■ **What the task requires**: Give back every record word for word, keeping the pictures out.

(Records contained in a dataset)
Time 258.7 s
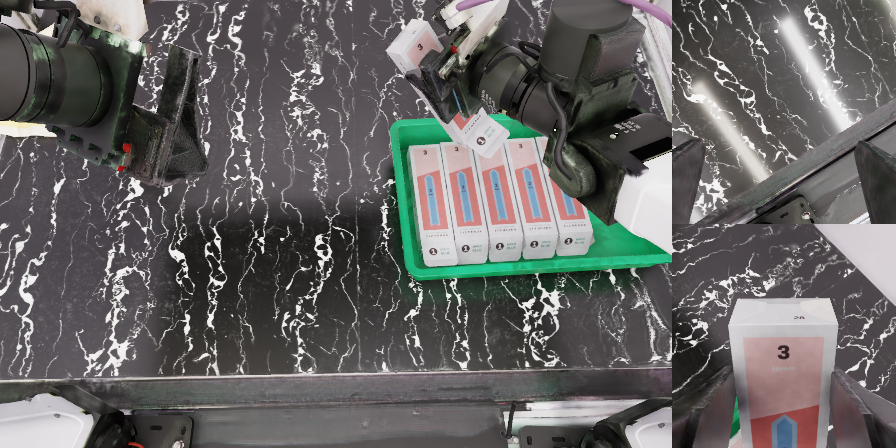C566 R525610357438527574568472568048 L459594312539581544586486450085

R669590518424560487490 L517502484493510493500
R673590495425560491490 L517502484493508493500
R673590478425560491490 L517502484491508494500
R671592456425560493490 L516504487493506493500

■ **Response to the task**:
Time 258.7 s
C566 R525610357438527574568472568048 L459594312539581544586486450085

R669590518424560487490 L517502484493510493500
R673590495425560491490 L517502484493508493500
R673590478425560491490 L517502484491508494500
R671592456425560493490 L516504487493506493500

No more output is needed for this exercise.